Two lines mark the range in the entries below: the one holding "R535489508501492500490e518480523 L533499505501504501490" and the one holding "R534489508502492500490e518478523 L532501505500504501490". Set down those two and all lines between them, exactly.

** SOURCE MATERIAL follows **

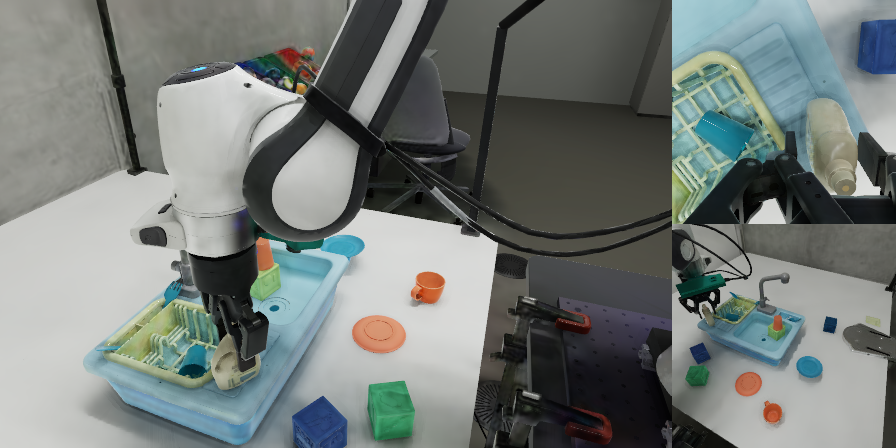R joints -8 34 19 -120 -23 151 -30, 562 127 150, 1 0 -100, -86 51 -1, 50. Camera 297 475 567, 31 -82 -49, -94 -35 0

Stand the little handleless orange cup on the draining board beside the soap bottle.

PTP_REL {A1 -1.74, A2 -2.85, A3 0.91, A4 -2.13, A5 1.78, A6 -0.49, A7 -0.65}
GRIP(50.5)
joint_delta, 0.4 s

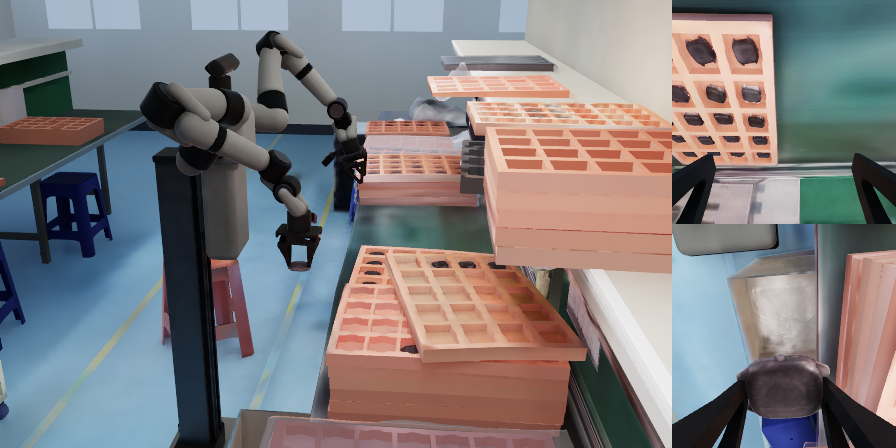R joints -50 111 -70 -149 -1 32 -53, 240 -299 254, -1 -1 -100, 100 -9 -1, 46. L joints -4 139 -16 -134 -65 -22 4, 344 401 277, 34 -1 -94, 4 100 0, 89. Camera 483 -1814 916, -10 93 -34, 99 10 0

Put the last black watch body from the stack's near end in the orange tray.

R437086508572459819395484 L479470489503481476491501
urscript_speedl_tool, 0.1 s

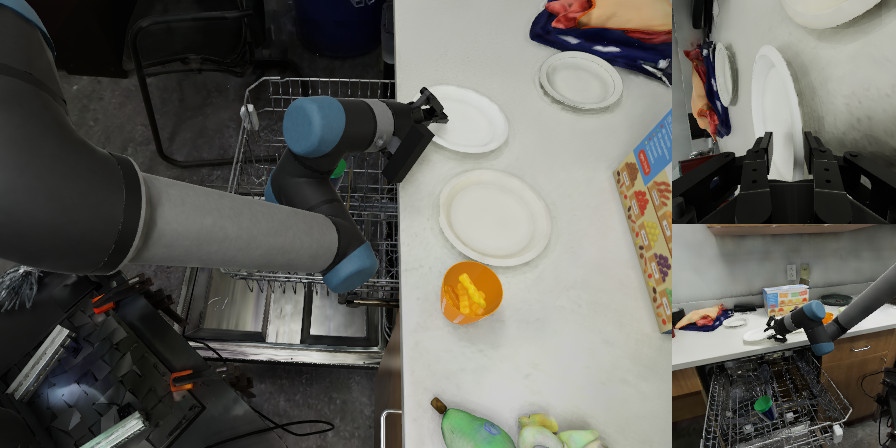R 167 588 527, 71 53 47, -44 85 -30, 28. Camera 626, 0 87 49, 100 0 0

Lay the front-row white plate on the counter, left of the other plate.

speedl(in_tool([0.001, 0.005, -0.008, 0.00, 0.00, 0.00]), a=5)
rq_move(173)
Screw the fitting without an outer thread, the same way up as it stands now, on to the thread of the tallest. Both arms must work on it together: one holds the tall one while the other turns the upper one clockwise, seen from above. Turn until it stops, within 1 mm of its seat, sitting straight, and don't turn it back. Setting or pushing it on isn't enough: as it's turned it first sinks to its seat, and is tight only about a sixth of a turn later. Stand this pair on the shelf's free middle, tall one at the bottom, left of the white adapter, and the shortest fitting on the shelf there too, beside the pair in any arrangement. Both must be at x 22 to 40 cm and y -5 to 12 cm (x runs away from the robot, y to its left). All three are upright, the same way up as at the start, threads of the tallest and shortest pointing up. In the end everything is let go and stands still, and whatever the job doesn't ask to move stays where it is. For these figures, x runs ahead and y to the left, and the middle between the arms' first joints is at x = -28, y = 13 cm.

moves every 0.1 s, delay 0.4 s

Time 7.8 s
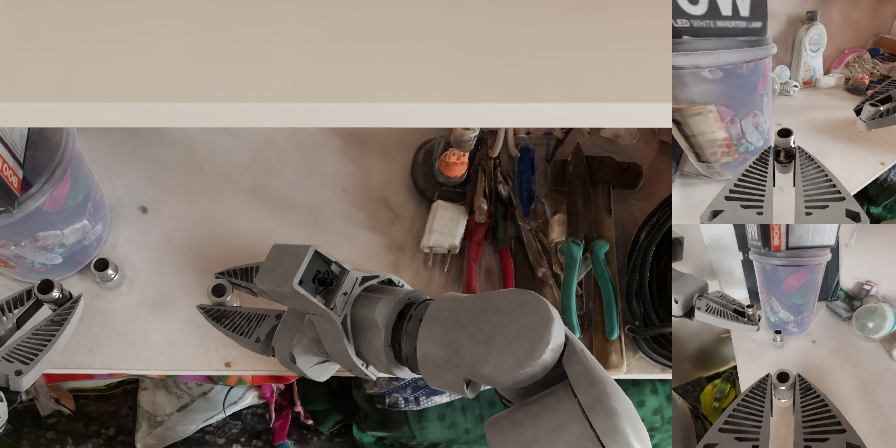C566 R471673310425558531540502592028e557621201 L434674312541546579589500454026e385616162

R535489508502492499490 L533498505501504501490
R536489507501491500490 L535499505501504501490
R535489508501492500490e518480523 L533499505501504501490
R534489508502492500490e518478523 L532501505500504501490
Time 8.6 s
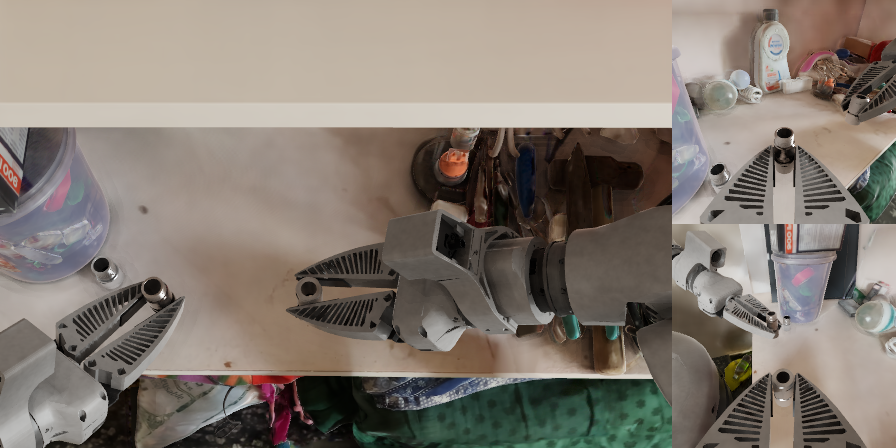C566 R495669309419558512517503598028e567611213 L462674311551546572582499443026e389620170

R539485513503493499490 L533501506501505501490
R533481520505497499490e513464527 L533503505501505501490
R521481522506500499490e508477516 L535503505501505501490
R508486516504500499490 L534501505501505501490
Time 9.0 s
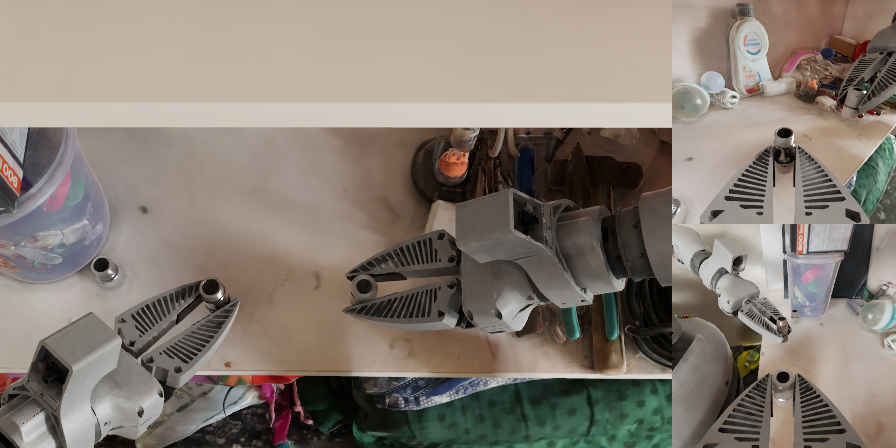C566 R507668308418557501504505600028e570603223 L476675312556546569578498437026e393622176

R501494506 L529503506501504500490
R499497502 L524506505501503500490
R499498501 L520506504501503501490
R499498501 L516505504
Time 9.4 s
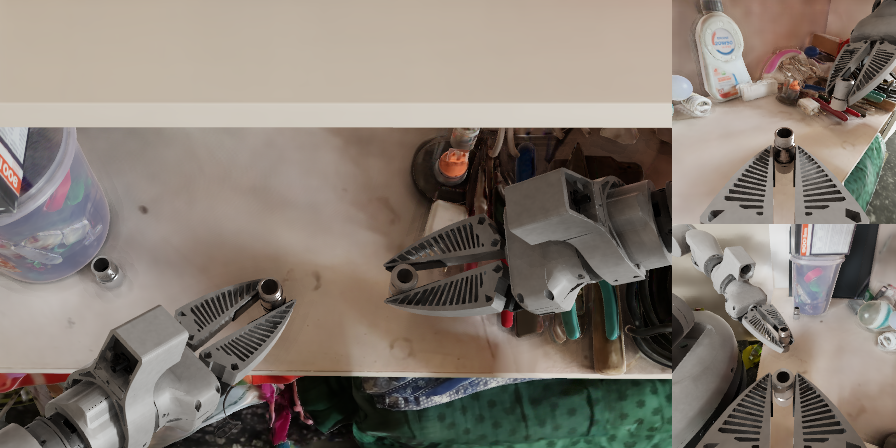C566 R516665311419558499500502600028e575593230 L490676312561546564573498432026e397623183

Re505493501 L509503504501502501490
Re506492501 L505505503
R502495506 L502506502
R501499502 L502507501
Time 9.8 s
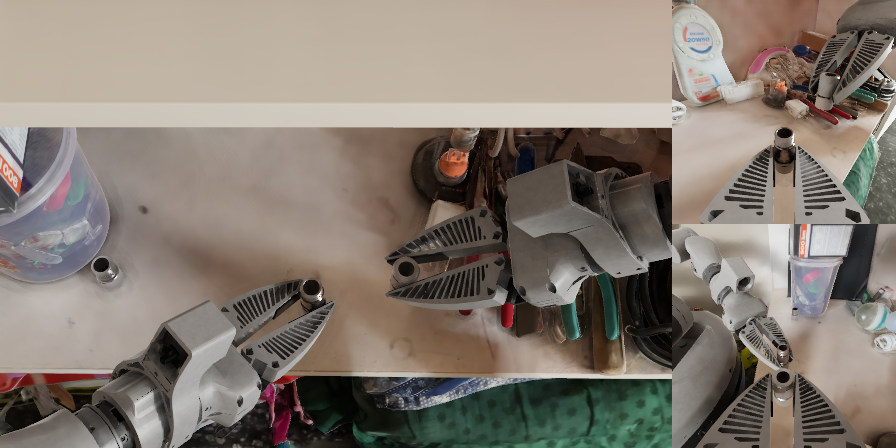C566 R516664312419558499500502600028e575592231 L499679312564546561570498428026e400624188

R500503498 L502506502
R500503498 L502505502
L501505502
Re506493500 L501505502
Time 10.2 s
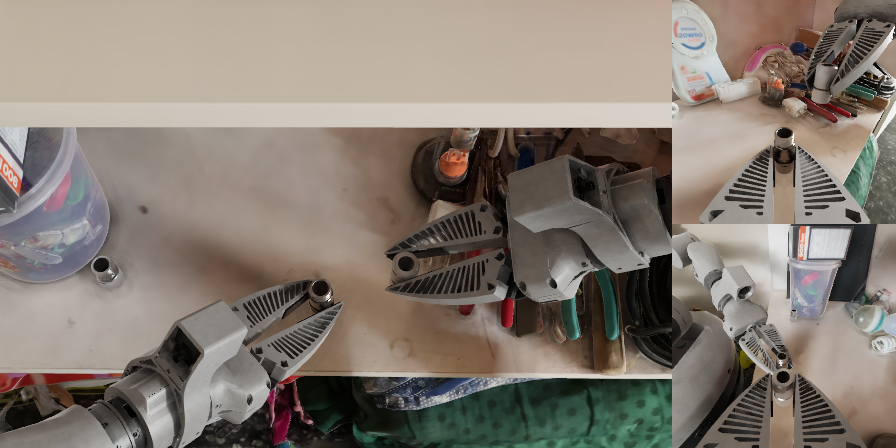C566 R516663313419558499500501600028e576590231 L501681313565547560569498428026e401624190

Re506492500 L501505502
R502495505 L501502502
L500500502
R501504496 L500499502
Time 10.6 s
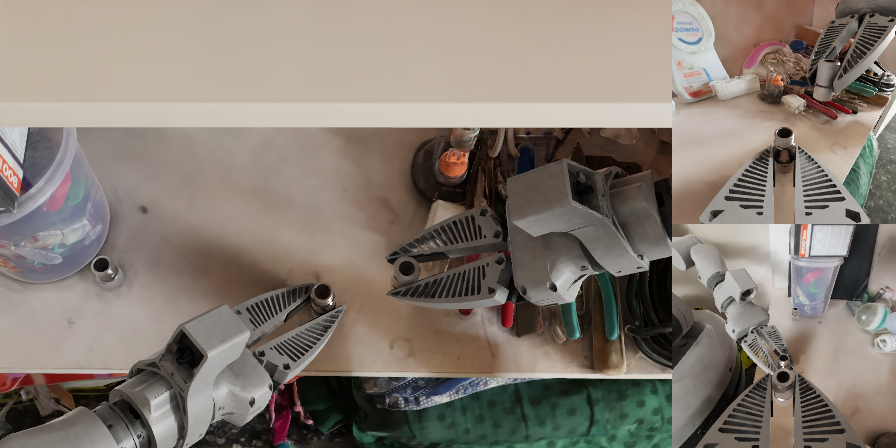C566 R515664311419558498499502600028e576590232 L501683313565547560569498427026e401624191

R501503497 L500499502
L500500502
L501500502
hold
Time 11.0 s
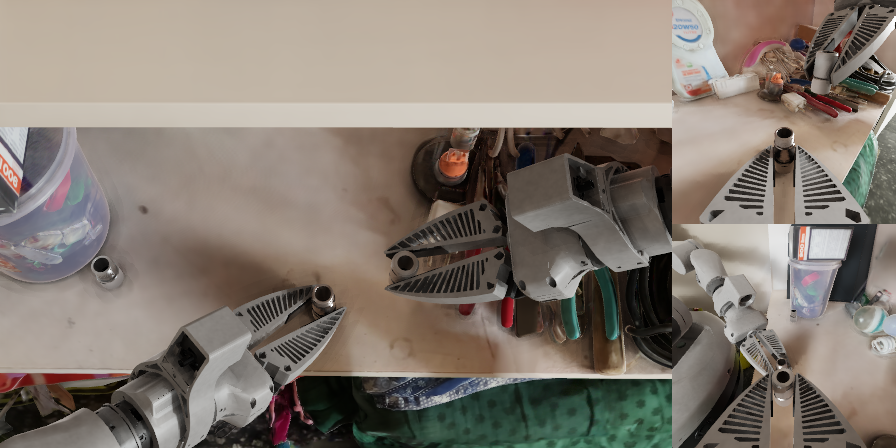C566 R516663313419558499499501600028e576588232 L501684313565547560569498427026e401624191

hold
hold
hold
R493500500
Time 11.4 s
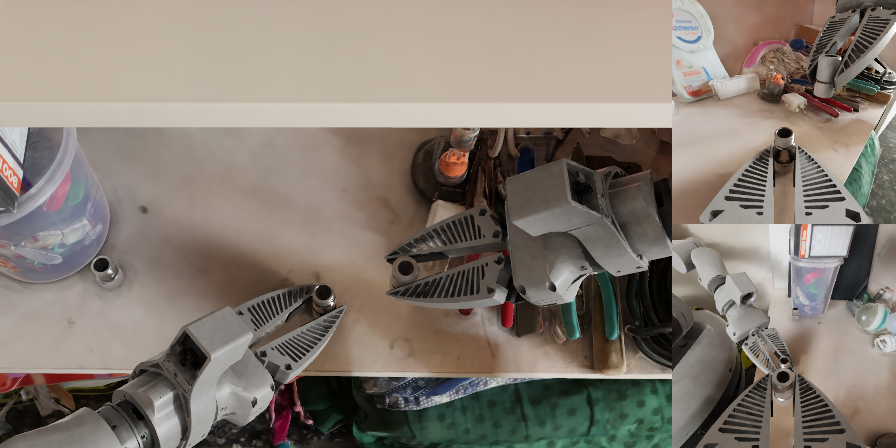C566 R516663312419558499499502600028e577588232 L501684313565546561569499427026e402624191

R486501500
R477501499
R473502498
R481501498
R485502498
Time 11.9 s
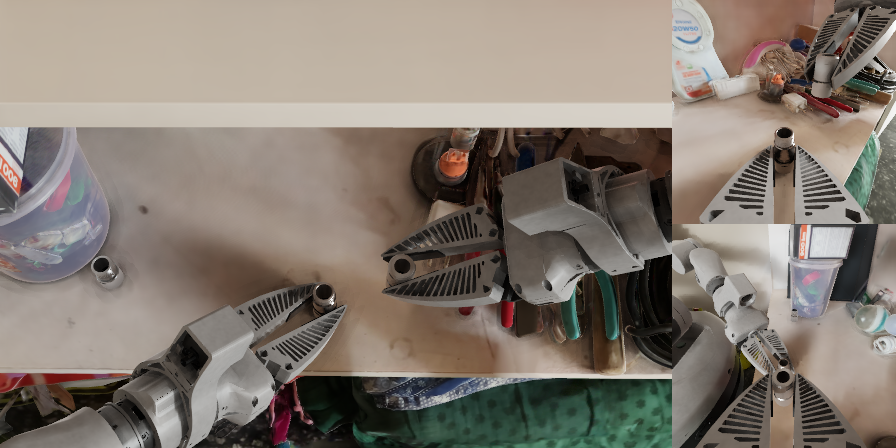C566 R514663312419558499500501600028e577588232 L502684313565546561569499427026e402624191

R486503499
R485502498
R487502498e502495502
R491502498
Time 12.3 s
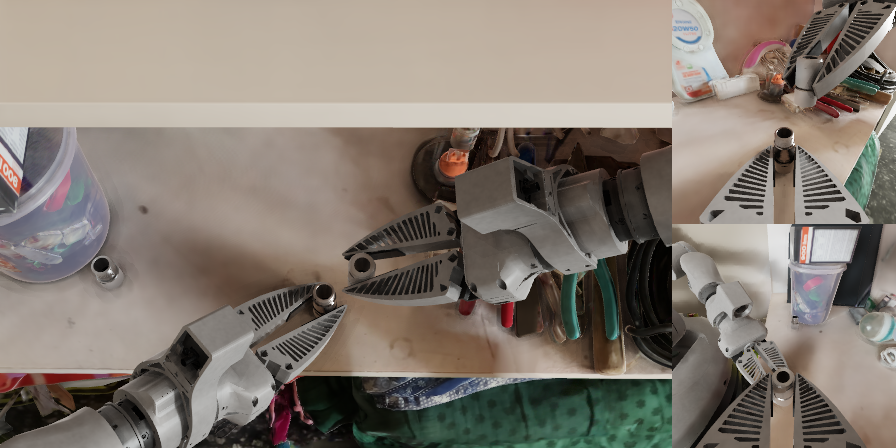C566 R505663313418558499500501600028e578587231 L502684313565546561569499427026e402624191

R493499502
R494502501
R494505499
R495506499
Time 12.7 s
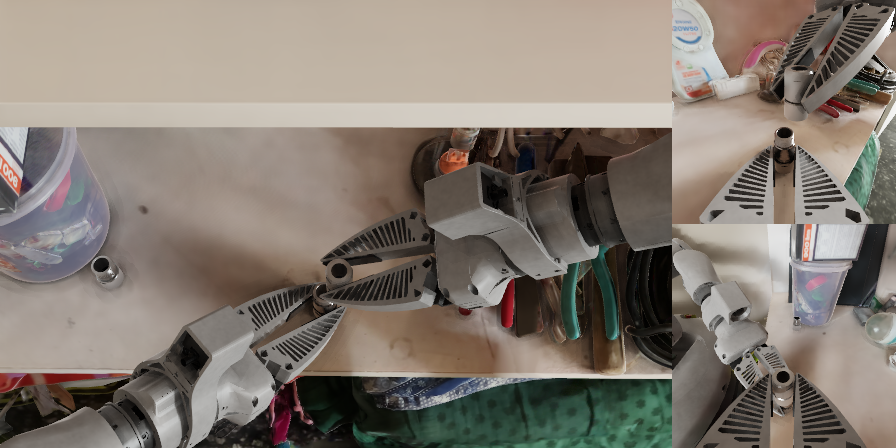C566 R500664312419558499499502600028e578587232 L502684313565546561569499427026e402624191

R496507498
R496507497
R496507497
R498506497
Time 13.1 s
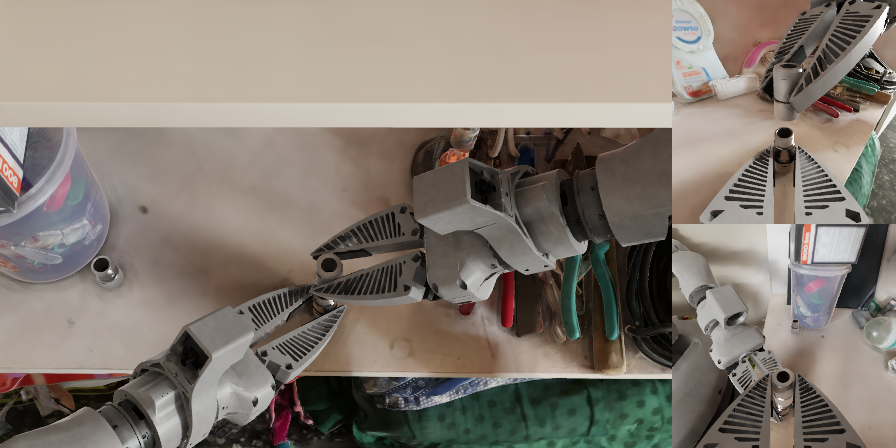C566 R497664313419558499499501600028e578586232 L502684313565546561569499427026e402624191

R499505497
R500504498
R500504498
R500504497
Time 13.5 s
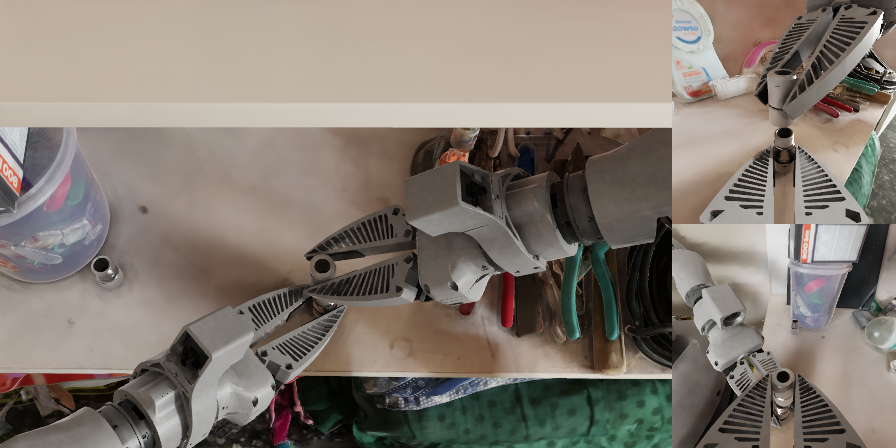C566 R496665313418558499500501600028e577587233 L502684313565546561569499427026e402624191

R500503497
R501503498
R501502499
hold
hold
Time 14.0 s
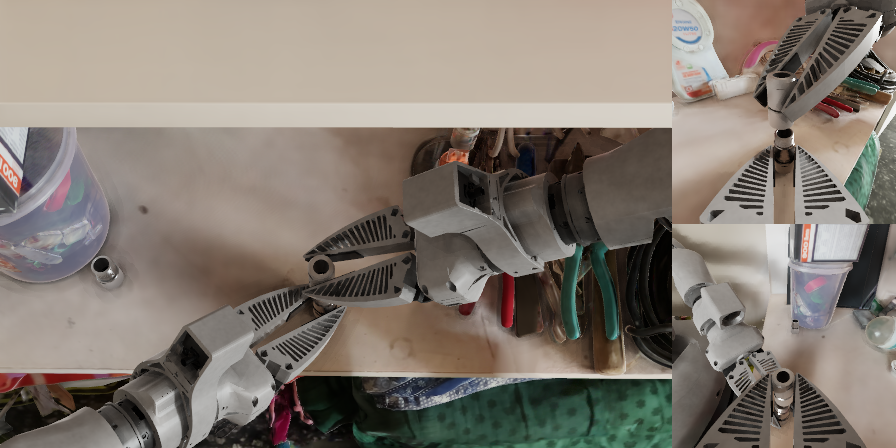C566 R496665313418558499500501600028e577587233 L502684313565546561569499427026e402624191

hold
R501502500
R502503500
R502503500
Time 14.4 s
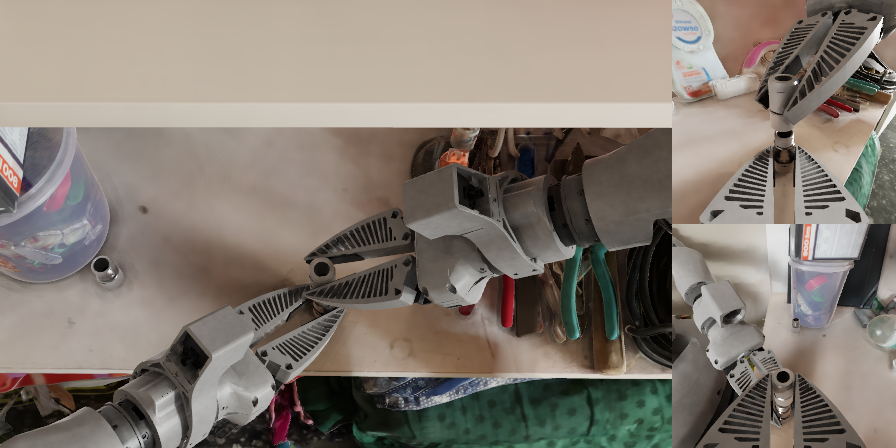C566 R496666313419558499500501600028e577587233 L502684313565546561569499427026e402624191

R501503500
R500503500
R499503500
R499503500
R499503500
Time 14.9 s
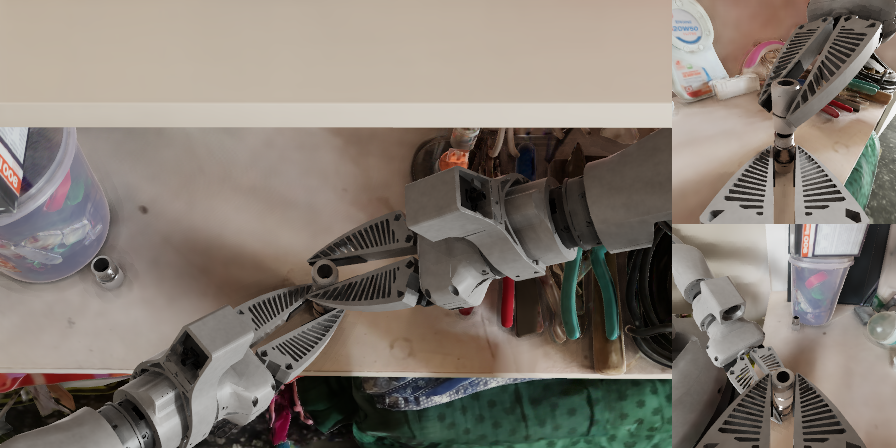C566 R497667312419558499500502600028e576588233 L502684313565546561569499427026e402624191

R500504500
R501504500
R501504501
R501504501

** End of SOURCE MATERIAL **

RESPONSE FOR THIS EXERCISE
R535489508501492500490e518480523 L533499505501504501490
R534489508502492500490e518478523 L532501505500504501490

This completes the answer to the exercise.